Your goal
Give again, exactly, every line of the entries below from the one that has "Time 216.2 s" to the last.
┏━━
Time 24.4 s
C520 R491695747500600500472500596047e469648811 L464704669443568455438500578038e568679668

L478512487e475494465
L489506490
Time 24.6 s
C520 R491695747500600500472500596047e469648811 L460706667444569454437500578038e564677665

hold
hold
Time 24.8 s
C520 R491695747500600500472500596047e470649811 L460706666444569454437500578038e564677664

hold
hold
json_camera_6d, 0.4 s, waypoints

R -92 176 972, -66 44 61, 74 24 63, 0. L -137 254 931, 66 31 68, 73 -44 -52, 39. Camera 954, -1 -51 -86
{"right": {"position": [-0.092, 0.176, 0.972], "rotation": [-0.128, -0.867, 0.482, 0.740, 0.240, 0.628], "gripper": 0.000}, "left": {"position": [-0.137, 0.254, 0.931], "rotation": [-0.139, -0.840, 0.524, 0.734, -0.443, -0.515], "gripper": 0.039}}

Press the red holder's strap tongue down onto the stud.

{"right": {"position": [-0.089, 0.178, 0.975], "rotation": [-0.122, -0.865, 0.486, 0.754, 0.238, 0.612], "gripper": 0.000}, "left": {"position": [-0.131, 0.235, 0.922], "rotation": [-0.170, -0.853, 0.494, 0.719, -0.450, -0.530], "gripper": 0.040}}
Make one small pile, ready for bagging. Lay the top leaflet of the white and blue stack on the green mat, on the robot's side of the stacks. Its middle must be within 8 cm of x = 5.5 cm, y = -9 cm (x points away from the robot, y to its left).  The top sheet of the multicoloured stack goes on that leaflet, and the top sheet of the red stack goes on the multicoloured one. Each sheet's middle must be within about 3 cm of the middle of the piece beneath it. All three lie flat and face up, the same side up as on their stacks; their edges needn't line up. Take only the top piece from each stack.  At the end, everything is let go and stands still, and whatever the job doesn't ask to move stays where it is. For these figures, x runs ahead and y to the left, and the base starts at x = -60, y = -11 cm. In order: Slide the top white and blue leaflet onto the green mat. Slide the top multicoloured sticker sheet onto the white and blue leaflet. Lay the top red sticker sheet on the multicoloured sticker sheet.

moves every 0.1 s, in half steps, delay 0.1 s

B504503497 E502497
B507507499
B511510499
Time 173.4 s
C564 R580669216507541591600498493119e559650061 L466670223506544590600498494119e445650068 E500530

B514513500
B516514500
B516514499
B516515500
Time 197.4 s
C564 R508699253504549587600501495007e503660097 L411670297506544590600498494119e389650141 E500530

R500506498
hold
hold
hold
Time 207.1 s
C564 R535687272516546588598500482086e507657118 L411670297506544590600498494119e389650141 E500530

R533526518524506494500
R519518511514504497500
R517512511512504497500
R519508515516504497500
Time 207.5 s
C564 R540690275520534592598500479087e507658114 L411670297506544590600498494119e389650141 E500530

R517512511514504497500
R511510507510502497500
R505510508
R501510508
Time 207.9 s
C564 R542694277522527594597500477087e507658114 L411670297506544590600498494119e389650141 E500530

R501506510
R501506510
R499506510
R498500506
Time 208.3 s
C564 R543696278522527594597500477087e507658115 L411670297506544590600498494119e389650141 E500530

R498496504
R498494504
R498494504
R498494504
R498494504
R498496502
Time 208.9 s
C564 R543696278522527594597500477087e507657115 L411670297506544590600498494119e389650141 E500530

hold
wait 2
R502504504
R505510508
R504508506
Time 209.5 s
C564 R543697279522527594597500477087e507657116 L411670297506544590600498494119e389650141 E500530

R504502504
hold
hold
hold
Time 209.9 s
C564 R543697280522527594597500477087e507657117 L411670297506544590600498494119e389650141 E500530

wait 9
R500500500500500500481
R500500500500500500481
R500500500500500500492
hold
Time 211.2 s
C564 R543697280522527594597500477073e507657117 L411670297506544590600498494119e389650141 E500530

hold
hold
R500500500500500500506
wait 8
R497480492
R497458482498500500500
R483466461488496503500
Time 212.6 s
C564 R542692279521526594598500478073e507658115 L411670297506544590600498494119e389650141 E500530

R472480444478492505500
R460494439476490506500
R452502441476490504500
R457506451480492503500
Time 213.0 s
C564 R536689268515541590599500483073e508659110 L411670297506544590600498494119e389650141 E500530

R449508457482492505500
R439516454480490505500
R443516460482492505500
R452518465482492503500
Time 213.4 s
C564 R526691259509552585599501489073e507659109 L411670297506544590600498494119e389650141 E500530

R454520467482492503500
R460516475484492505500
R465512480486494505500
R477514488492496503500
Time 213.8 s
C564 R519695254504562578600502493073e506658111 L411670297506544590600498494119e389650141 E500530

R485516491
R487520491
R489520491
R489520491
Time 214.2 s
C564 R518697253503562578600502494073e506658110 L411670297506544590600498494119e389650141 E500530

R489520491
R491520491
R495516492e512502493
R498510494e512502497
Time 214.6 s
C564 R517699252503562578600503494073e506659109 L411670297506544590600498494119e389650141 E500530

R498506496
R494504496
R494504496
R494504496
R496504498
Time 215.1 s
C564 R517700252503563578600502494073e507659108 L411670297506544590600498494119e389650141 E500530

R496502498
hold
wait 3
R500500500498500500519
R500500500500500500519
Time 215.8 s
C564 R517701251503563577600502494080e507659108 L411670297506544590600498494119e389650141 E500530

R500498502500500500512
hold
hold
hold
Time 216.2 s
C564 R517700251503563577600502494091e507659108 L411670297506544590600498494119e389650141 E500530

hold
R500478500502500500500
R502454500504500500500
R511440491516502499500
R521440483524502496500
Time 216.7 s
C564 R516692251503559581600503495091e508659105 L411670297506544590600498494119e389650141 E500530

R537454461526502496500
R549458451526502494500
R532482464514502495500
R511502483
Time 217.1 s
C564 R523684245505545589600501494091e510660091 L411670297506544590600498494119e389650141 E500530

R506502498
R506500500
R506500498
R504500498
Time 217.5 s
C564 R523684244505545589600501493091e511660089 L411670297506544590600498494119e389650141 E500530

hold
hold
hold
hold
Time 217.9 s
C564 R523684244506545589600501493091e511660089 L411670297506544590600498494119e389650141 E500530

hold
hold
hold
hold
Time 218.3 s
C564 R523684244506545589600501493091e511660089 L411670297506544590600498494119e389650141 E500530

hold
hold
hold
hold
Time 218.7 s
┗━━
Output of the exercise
Time 216.2 s
C564 R517700251503563577600502494091e507659108 L411670297506544590600498494119e389650141 E500530

hold
R500478500502500500500
R502454500504500500500
R511440491516502499500
R521440483524502496500
Time 216.7 s
C564 R516692251503559581600503495091e508659105 L411670297506544590600498494119e389650141 E500530

R537454461526502496500
R549458451526502494500
R532482464514502495500
R511502483
Time 217.1 s
C564 R523684245505545589600501494091e510660091 L411670297506544590600498494119e389650141 E500530

R506502498
R506500500
R506500498
R504500498
Time 217.5 s
C564 R523684244505545589600501493091e511660089 L411670297506544590600498494119e389650141 E500530

hold
hold
hold
hold
Time 217.9 s
C564 R523684244506545589600501493091e511660089 L411670297506544590600498494119e389650141 E500530

hold
hold
hold
hold
Time 218.3 s
C564 R523684244506545589600501493091e511660089 L411670297506544590600498494119e389650141 E500530

hold
hold
hold
hold
Time 218.7 s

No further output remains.